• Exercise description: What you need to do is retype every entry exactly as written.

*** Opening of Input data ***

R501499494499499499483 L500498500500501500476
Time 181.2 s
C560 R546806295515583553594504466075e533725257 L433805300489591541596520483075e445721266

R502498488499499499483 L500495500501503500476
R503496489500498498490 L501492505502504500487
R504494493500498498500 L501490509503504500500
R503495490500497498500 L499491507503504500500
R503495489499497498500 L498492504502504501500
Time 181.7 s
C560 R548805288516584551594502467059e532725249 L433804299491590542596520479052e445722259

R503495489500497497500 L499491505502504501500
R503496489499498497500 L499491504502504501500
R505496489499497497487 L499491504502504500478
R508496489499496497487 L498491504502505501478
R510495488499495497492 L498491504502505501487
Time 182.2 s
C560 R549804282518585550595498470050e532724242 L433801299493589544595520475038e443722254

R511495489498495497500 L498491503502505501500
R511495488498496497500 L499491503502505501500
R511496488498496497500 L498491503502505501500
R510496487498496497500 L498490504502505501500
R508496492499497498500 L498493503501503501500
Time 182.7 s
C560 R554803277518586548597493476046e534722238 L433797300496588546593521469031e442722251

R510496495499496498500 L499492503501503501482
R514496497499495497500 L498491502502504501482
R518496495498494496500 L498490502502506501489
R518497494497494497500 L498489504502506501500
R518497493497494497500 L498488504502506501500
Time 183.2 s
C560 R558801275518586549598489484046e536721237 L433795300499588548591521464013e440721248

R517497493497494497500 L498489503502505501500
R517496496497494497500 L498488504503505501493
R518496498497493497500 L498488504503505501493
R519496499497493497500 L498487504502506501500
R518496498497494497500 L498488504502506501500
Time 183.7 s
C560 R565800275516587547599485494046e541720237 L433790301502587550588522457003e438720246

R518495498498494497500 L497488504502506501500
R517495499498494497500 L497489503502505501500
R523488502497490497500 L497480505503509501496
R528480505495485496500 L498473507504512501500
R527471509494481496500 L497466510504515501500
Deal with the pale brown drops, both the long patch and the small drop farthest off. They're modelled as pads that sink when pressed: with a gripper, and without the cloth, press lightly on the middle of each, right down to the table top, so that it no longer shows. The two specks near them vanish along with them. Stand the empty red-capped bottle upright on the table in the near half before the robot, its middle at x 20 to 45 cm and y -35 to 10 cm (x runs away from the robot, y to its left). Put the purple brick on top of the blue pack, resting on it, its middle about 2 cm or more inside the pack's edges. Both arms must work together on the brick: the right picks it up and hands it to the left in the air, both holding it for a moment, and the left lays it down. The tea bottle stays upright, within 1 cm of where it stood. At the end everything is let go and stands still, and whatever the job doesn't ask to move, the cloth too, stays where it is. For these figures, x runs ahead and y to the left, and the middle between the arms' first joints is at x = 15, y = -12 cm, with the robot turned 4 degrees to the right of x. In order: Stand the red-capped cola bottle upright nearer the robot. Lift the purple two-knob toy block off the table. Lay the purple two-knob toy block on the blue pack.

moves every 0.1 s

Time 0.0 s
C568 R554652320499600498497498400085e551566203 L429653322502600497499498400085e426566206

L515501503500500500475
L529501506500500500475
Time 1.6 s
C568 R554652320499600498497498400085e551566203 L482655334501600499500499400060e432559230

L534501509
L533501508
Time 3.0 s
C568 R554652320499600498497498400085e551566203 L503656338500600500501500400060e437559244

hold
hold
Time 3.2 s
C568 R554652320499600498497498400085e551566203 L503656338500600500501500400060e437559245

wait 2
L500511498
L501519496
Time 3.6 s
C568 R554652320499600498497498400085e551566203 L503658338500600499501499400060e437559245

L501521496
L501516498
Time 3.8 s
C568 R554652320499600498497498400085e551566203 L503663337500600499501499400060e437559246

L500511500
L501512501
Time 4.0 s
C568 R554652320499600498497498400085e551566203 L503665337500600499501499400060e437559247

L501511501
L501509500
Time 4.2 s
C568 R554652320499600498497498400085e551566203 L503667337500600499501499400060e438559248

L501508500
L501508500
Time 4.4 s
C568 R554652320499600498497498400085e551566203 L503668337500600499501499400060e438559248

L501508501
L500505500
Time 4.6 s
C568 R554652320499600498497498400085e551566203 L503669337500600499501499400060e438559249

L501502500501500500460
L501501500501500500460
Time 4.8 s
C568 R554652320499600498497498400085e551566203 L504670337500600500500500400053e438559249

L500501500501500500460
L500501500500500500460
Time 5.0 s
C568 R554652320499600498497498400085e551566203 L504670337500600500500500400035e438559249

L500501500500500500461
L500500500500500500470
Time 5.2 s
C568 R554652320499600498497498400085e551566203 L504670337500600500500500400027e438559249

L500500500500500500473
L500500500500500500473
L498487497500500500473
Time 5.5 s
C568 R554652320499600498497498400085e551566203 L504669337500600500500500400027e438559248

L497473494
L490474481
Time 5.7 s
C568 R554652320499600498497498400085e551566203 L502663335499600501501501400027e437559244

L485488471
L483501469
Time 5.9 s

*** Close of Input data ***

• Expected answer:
R501499494499499499483 L500498500500501500476
Time 181.2 s
C560 R546806295515583553594504466075e533725257 L433805300489591541596520483075e445721266

R502498488499499499483 L500495500501503500476
R503496489500498498490 L501492505502504500487
R504494493500498498500 L501490509503504500500
R503495490500497498500 L499491507503504500500
R503495489499497498500 L498492504502504501500
Time 181.7 s
C560 R548805288516584551594502467059e532725249 L433804299491590542596520479052e445722259

R503495489500497497500 L499491505502504501500
R503496489499498497500 L499491504502504501500
R505496489499497497487 L499491504502504500478
R508496489499496497487 L498491504502505501478
R510495488499495497492 L498491504502505501487
Time 182.2 s
C560 R549804282518585550595498470050e532724242 L433801299493589544595520475038e443722254

R511495489498495497500 L498491503502505501500
R511495488498496497500 L499491503502505501500
R511496488498496497500 L498491503502505501500
R510496487498496497500 L498490504502505501500
R508496492499497498500 L498493503501503501500
Time 182.7 s
C560 R554803277518586548597493476046e534722238 L433797300496588546593521469031e442722251

R510496495499496498500 L499492503501503501482
R514496497499495497500 L498491502502504501482
R518496495498494496500 L498490502502506501489
R518497494497494497500 L498489504502506501500
R518497493497494497500 L498488504502506501500
Time 183.2 s
C560 R558801275518586549598489484046e536721237 L433795300499588548591521464013e440721248

R517497493497494497500 L498489503502505501500
R517496496497494497500 L498488504503505501493
R518496498497493497500 L498488504503505501493
R519496499497493497500 L498487504502506501500
R518496498497494497500 L498488504502506501500
Time 183.7 s
C560 R565800275516587547599485494046e541720237 L433790301502587550588522457003e438720246

R518495498498494497500 L497488504502506501500
R517495499498494497500 L497489503502505501500
R523488502497490497500 L497480505503509501496
R528480505495485496500 L498473507504512501500
R527471509494481496500 L497466510504515501500
Deal with the pale brown drops, both the long patch and the small drop farthest off. They're modelled as pads that sink when pressed: with a gripper, and without the cloth, press lightly on the middle of each, right down to the table top, so that it no longer shows. The two specks near them vanish along with them. Stand the empty red-capped bottle upright on the table in the near half before the robot, its middle at x 20 to 45 cm and y -35 to 10 cm (x runs away from the robot, y to its left). Put the purple brick on top of the blue pack, resting on it, its middle about 2 cm or more inside the pack's edges. Both arms must work together on the brick: the right picks it up and hands it to the left in the air, both holding it for a moment, and the left lays it down. The tea bottle stays upright, within 1 cm of where it stood. At the end everything is let go and stands still, and whatever the job doesn't ask to move, the cloth too, stays where it is. For these figures, x runs ahead and y to the left, and the middle between the arms' first joints is at x = 15, y = -12 cm, with the robot turned 4 degrees to the right of x. In order: Stand the red-capped cola bottle upright nearer the robot. Lift the purple two-knob toy block off the table. Lay the purple two-knob toy block on the blue pack.

moves every 0.1 s

Time 0.0 s
C568 R554652320499600498497498400085e551566203 L429653322502600497499498400085e426566206

L515501503500500500475
L529501506500500500475
Time 1.6 s
C568 R554652320499600498497498400085e551566203 L482655334501600499500499400060e432559230

L534501509
L533501508
Time 3.0 s
C568 R554652320499600498497498400085e551566203 L503656338500600500501500400060e437559244

hold
hold
Time 3.2 s
C568 R554652320499600498497498400085e551566203 L503656338500600500501500400060e437559245

wait 2
L500511498
L501519496
Time 3.6 s
C568 R554652320499600498497498400085e551566203 L503658338500600499501499400060e437559245

L501521496
L501516498
Time 3.8 s
C568 R554652320499600498497498400085e551566203 L503663337500600499501499400060e437559246

L500511500
L501512501
Time 4.0 s
C568 R554652320499600498497498400085e551566203 L503665337500600499501499400060e437559247

L501511501
L501509500
Time 4.2 s
C568 R554652320499600498497498400085e551566203 L503667337500600499501499400060e438559248

L501508500
L501508500
Time 4.4 s
C568 R554652320499600498497498400085e551566203 L503668337500600499501499400060e438559248

L501508501
L500505500
Time 4.6 s
C568 R554652320499600498497498400085e551566203 L503669337500600499501499400060e438559249

L501502500501500500460
L501501500501500500460
Time 4.8 s
C568 R554652320499600498497498400085e551566203 L504670337500600500500500400053e438559249

L500501500501500500460
L500501500500500500460
Time 5.0 s
C568 R554652320499600498497498400085e551566203 L504670337500600500500500400035e438559249

L500501500500500500461
L500500500500500500470
Time 5.2 s
C568 R554652320499600498497498400085e551566203 L504670337500600500500500400027e438559249

L500500500500500500473
L500500500500500500473
L498487497500500500473
Time 5.5 s
C568 R554652320499600498497498400085e551566203 L504669337500600500500500400027e438559248

L497473494
L490474481
Time 5.7 s
C568 R554652320499600498497498400085e551566203 L502663335499600501501501400027e437559244

L485488471
L483501469
Time 5.9 s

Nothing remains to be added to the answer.